祁襄侧躺着,带着疤痕的脸被压在了枕面上,完全看不出有伤的样子。完好的半边脸比白君瑜记忆中的更加好看,甚至有几分靡艳之感。让他恍然想起那天春天,祁襄在学馆趴桌而憩,桃花纷飞入内,落在桌上和祁襄的发间,那样美幻,让他内心无比安宁。

若非有西陲那遭,京中想与祁襄说亲之人必然趋之若鹜。不过当初祁家嫡母当家,未必会给祁襄配一门好亲事。祁襄离开那几年,他们几个聚在一起偶尔提起,都说祁襄命不好,明明什么都没做,却被连累至此,实在是命途多舛。
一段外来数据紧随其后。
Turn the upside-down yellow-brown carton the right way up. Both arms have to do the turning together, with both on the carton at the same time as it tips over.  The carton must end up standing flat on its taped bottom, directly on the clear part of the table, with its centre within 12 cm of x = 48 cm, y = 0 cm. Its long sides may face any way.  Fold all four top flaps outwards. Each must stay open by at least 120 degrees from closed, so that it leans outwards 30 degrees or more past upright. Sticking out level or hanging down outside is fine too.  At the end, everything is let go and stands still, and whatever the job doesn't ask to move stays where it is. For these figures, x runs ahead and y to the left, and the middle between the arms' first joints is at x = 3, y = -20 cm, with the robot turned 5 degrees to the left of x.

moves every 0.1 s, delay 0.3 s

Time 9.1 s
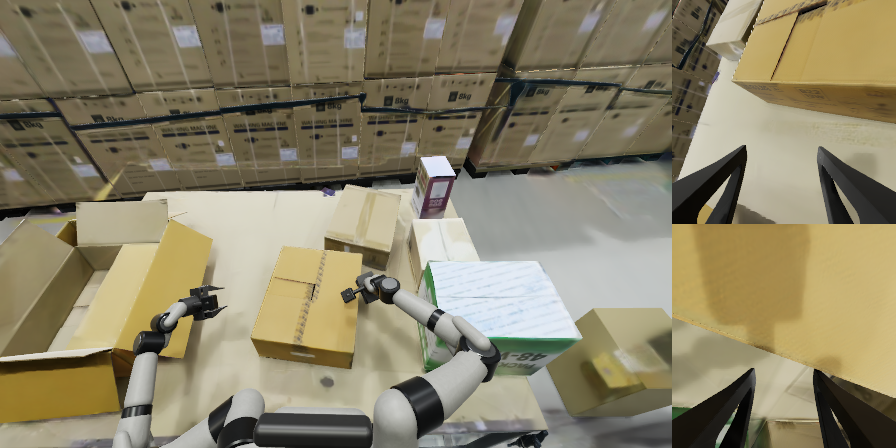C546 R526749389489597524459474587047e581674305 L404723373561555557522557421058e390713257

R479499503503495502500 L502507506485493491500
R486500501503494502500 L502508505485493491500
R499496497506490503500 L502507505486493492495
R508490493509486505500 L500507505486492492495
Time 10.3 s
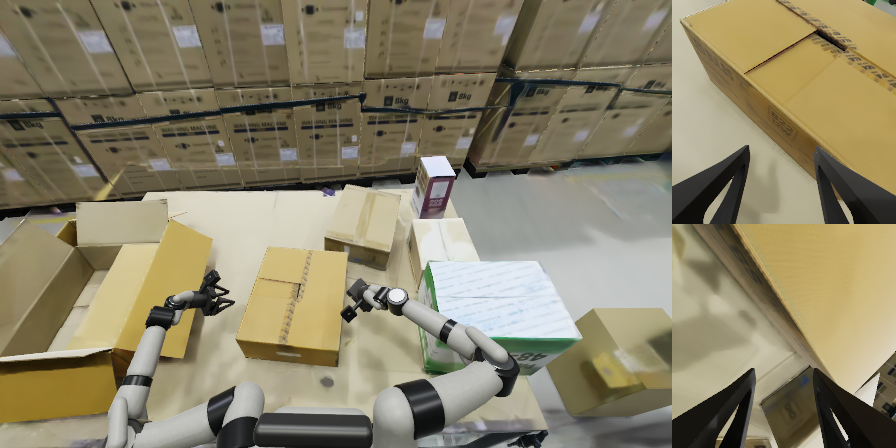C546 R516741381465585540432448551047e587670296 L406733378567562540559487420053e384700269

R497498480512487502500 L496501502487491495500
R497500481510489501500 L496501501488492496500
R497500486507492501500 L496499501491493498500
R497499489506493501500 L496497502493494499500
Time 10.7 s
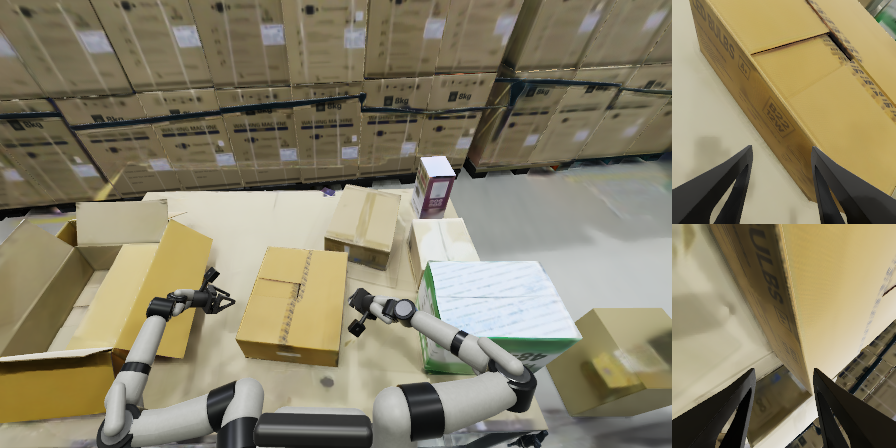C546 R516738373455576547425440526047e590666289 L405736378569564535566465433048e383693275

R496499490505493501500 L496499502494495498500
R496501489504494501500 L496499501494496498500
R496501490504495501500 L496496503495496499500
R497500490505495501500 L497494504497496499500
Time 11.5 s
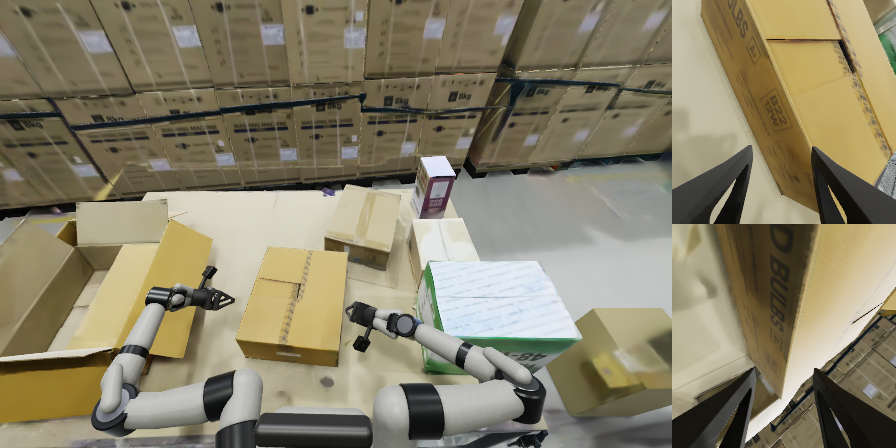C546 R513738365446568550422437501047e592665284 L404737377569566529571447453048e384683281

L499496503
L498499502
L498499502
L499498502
拿出平安符,白君瑜将它放到祁襄枕边。他希望这道符日后能给祁襄带来安康和福气,让祁襄不再受苦。

祁襄睁开眼,就看到枕边的符。他不知道这是哪来的,只下意识地伸手握住。

“醒了?”

祁襄听到声音,转头看去,隔着屏风隐约能看到外面的白君瑜。

起身下床,祁襄诧异地问:“你怎么来了?”

可能是刚醒来脑子还没太清醒,倒没有赶人的想法,就好像之前的争吵不存在一般。

白君瑜放下茶杯,“我在祥云观求了符,给你送来。”

祁襄心中一热,握紧手中的符,道:“多谢。”

伸手不打笑脸人,白君瑜给他送东西来,他也实在发不出火了。而且过了这么多天,他的气也消了不少。何况……心意难得。

“应该是我谢你才是,帮我家解决了难事。”白君瑜觉得光一个“谢”字真的不足以表达。

“举手之劳。吃了白夫人那么多糕点,总要回报的。”祁襄淡淡地说。